Pemerataan yang Belum Merata - Soeara Moeria

Breaking

Rabu, 29 Mei 2024

Pemerataan yang Belum Merata

Potret jalan rusak di Indonesia. (Foto: Ari Saputra detikcom) 


Oleh : Irna Maifatur Rohmah, alumnus UIN Saizu Purwokerto


Pemerataan fasilitas yang disalurkan oleh negara nyatanya belum merata di seluruh negeri. Dulu sempat ramai terkait kondisi jalan di Lampung akibat akun sosial media salah satu warga Lampung bisa menjadi gambaran ketidakmerataan pelayanan negara kepada warganya. Kenapa di sini saya menyebutnya pelayanan? Sebab pada hakikatnya pemimpin negara atau yang memegang  kekuasaan atas negara ini bekerja untuk melayani rakyat. Jadi tidak apa kan kalo disebut dengan pelayan. Sebab mereka bekerja untuk rakyat, kan.


Kejadian kemarin merupakan gambaran kecil ketidakmerataan pembangunan di Indonesia. Hal ini sebenarnya sudah terjadi sedari dahulu, hanya saja baru beberapa tahun terakhir masyarakat memiliki ruang untuk menyuarakan melalui sosial media yang dapat dengan mudah viral dan terdengar sampai telinga birokrat.

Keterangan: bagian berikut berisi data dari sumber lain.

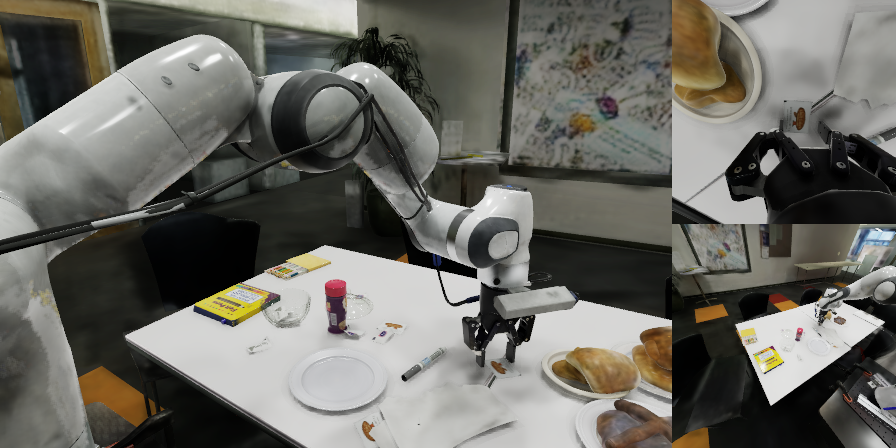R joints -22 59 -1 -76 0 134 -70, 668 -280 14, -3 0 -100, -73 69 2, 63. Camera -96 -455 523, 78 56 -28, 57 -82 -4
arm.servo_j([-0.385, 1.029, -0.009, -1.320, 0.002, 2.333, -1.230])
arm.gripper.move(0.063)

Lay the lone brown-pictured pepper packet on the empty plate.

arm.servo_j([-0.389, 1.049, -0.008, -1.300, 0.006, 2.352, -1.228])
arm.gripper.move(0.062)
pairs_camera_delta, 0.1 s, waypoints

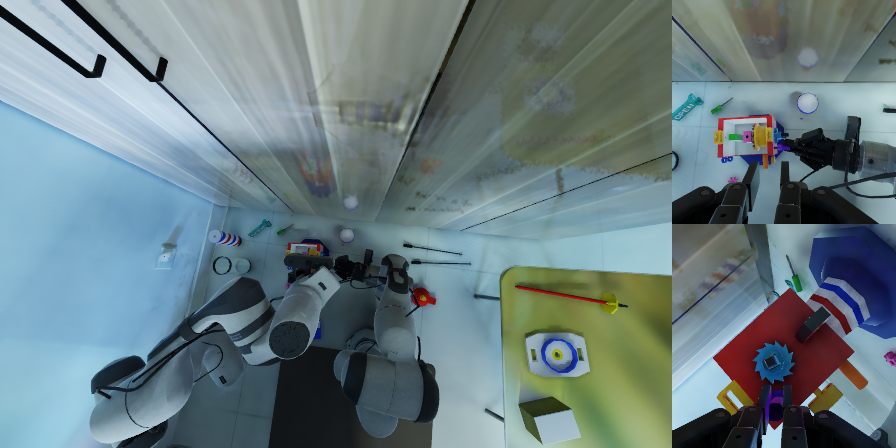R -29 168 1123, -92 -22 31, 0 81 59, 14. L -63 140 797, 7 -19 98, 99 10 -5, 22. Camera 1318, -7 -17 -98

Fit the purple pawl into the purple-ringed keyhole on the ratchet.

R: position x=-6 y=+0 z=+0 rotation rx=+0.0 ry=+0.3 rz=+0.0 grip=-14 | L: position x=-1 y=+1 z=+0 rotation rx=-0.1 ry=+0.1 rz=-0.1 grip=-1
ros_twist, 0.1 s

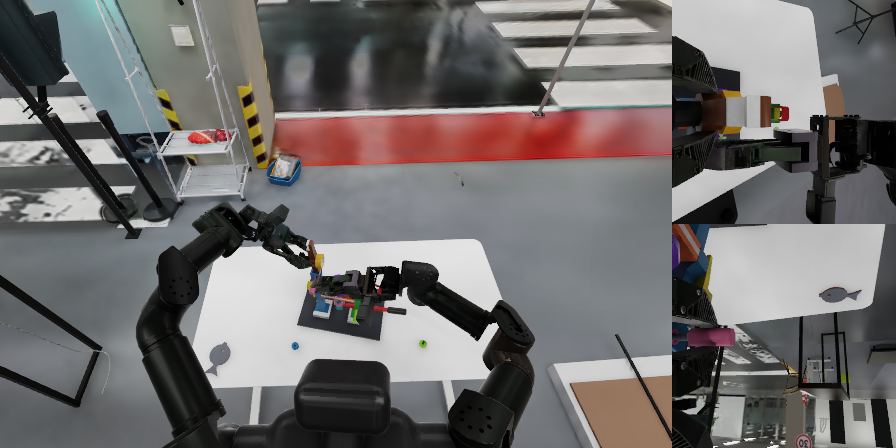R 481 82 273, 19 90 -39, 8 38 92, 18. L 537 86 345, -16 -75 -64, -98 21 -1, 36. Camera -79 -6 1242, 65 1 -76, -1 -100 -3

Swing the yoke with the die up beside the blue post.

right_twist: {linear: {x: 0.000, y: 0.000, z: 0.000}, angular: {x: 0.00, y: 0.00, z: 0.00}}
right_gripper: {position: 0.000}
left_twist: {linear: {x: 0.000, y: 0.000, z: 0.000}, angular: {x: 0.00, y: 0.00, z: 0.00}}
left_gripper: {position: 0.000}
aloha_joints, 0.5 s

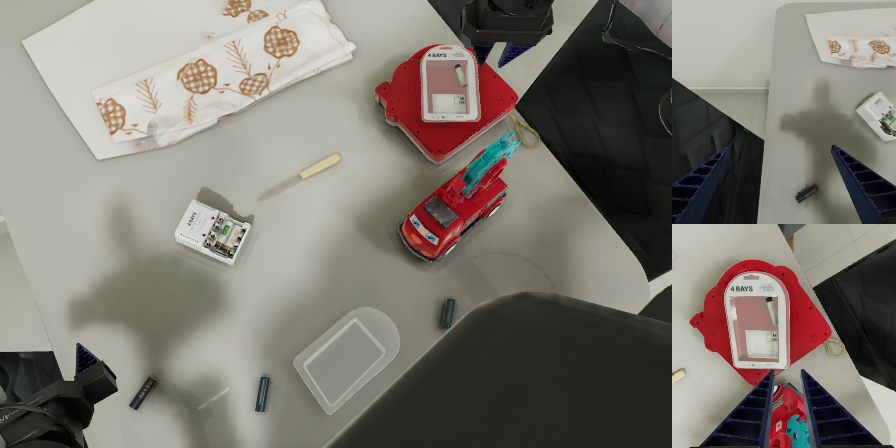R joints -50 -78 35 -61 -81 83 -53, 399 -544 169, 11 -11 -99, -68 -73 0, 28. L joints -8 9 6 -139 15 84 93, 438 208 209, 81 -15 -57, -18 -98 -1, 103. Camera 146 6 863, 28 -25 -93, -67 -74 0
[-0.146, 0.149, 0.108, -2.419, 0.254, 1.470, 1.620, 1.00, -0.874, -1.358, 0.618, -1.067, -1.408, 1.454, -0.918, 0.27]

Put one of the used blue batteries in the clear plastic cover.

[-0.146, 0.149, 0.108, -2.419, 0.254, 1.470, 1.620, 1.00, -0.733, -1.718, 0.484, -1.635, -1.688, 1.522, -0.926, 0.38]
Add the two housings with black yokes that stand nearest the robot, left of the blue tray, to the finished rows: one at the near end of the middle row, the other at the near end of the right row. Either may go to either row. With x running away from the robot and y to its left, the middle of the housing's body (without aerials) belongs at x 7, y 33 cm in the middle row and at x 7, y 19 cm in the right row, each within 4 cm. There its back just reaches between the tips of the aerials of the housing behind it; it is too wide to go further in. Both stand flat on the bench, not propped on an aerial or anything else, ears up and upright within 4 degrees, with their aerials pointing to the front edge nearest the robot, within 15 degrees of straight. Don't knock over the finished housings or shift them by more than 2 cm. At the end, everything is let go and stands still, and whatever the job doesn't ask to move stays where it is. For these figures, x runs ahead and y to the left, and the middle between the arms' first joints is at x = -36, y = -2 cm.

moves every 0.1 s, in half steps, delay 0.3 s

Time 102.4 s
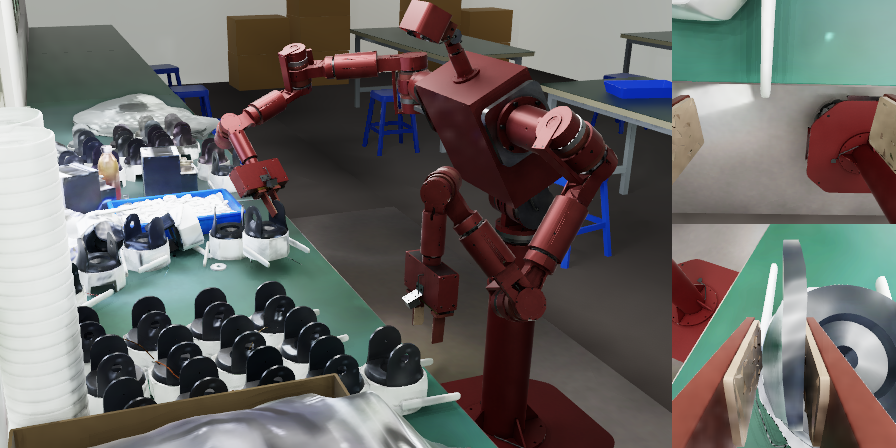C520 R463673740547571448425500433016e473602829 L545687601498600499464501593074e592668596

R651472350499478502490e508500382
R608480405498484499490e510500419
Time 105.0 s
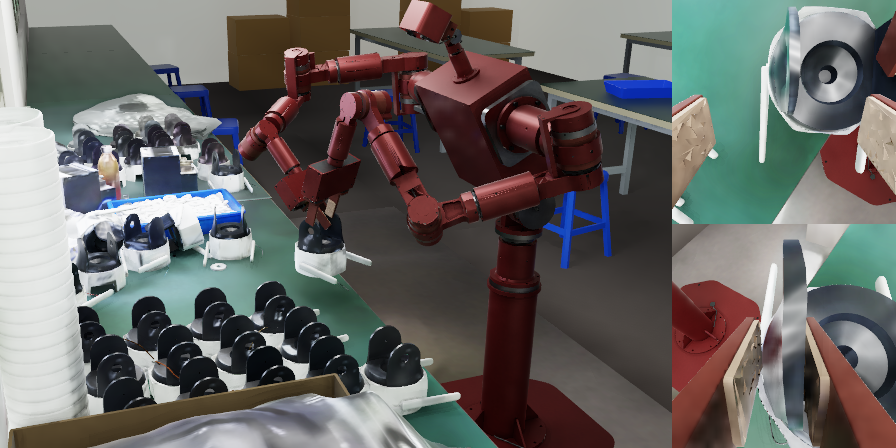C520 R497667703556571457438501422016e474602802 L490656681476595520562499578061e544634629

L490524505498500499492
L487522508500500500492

Melihat hal seperti itu tidak mengherankan bagi rakyat pedesaan yang jauh dari jangkauan pemerintah.

 

Jangankan di Lampung yang statusnya di luar pulau Jawa, di pulau Jawa pembangunan masih belum merata. Apalagi pulau lain. Padahal seharusnya semua daerah mendapatkan gelontoran dana untuk memajukan atau memperbaiki fasilitas publik, contohnya jalan umum. 


Selama saya tinggal di sisi selatan pulau Jawa saja, akses untuk masuk ke desa saya masih buruk. Dari saya masih SD sampai sekarang. Belum lagi sebelum saya lahir. Hingga saya terkadang malu menyebut daerah saya kepada teman-teman saya. Soalnya langsung dapet label “dalane bodol”. Gitu. Selama saya sekolah, jarang sekali teman saya mengunjungi daerah saya sebab buruknya akses ke sana. Hanya satu dua saja. Sampai ada teman yang masuk ke daerah saya dan sepulang dari sana langsung ke bengkel, motornya jadi bermasalah. 

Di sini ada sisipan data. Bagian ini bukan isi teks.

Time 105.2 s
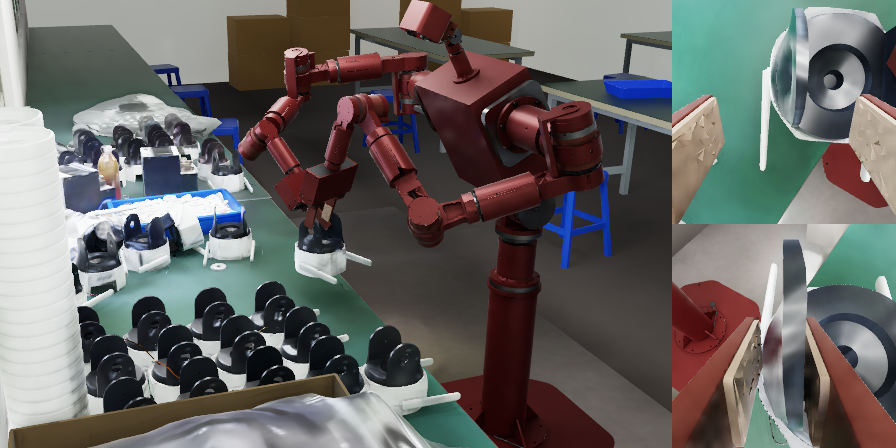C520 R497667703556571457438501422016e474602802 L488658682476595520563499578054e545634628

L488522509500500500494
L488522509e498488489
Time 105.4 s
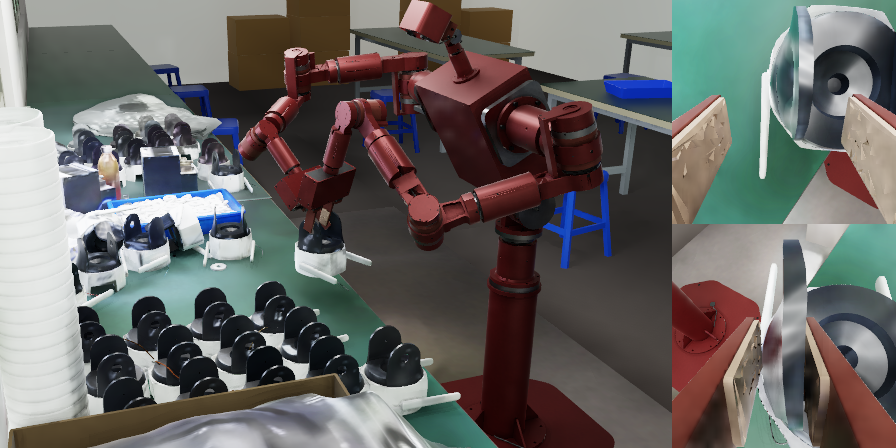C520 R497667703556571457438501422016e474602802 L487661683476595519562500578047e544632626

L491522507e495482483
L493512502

Ya gimana ya, motor matic yang biasa di jalan beraspal mulus tiba-tiba masuk ke daerah yang jalannya udah campuran lumpur dan batu-batu besar. Kalo ngga mesinnya bobrok ya rodanya bocor. Belum lagi batu yang barusan diinjak terlempar ke dashboard. Itu kalo lagi kering motor atau barang di taruh di pinggir jalan sejam saja permukaannya udah bisa buat nulis. Saking tebalnya debu dari jalan itu. Kalo lagi hujan udah jadi lumpur deh jalan itu, kayak yang di Lampung itu. 


Saat saya masih sekolah naik sepeda, teman saya sampai rodanya macet karena saking banyaknya lumpur yang masuk ke slebor dan ngga bisa keluar. Jadi, gumpalan tanah itu memenuhi ruang antara roda dan slebor itu. Kami sampai meminta bantuan warga buat membuang tanah itu. Sebenarnya udah berusaha dengan mendorong dengan kayu seadanya di pinggir jalan tapi karena saking padatnya jadi susah untuk ukuran anak SMP. Akhirnya ada warga yang membantu dengan menyemprotkan air ke sepeda itu, agar tanah itu sedikit lunak.


Salah satu penyebabnya yakni kendaraan dump truck yang mengangkut batu besar dari desa kami ke proyek-proyek di kota. Berapa si beratnya truck yang membawa  batu besar? Sudah melewati kemampuan atau batas maksimal konstruksi jalan yang dibuat di daerah kami. Kenapa mendapat ijin? Sedangkan hal itu merugikan seluruh warga setempat sehingga aksesnya rusak.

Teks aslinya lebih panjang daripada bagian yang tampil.